A fibra da malva é extraída por famílias ribeirinhas e utilizada principalmente na fabricação de têxteis. A iniciativa foi apresentada pela Companhia Têxtil de Castanhal (CTC), empresa com 40 anos de atuação no Pará, especializada em produtos a partir da juta.
O projeto tem como objetivo introduzir tecnologias capazes de melhorar as condições de trabalho, aumentar a produtividade e permitir a produção de têxteis com maior valor agregado.

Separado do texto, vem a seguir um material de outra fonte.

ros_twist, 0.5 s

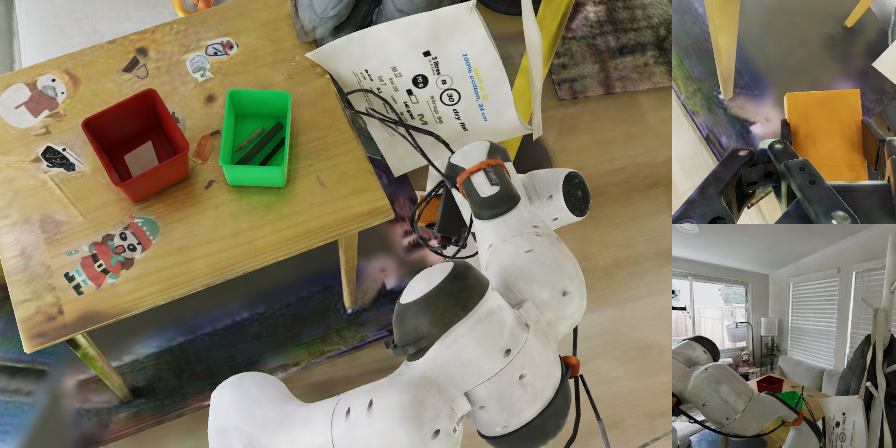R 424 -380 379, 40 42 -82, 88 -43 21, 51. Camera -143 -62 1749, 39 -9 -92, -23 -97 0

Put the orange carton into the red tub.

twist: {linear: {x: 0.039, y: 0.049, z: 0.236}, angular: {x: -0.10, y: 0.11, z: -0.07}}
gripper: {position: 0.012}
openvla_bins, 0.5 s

Segundo Rodrigo Secioso, superintendente da área de Cadeias Agroindustriais e Defesa da Finep, a cadeia produtiva da malva enfrenta desafios como o baixo nível de tecnificação, desde o plantio até o beneficiamento das fibras.
A fibra de malva ganhou destaque internacional recentemente, quando a atriz brasileira Alice Carvalho usou um vestido confeccionado com tecido de juta e malva, produzido pela CTC, na cerimônia do Oscar, nos Estados Unidos. Tradicionalmente, a malva é utilizada na fabricação de sacarias agrícolas, cordas, tapetes e estofamentos.

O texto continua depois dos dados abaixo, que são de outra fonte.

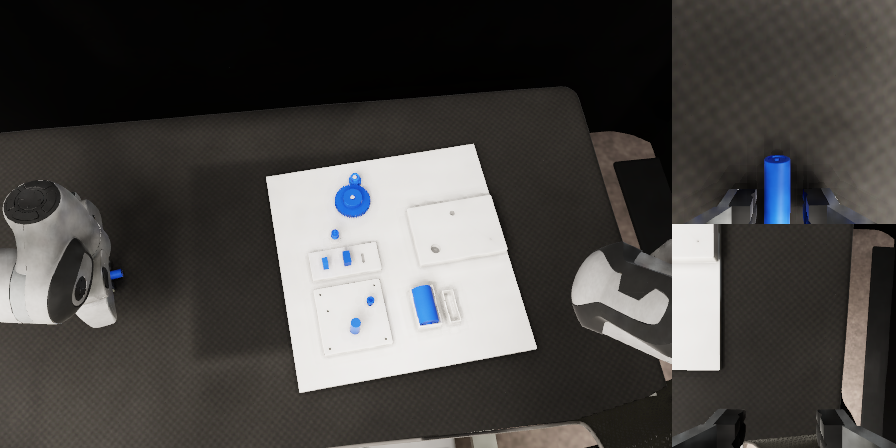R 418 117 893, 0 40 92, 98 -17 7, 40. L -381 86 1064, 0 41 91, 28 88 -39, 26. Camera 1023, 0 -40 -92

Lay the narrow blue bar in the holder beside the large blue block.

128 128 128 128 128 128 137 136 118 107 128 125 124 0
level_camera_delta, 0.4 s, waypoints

O cultivo ocorre em áreas de várzea: as sementes são lançadas nos leitos dos rios durante a vazante. No início da cheia, realiza-se a colheita, com o corte das plantas, separação em feixes e imersão em água por cerca de dez dias para amolecimento. Após esse período, as fibras são retiradas e secas em varais artesanais.
A ausência de estrutura adequada para colheita, transporte, secagem, prensagem e armazenamento gera riscos e prejuízos aos produtores. O uso restrito do produto final também limita o número de compradores.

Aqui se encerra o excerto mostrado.